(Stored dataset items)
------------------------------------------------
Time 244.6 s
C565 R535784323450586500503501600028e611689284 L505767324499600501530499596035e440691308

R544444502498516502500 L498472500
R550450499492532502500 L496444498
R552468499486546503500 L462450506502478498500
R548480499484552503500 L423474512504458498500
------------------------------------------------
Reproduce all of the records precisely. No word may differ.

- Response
Time 244.6 s
C565 R535784323450586500503501600028e611689284 L505767324499600501530499596035e440691308

R544444502498516502500 L498472500
R550450499492532502500 L496444498
R552468499486546503500 L462450506502478498500
R548480499484552503500 L423474512504458498500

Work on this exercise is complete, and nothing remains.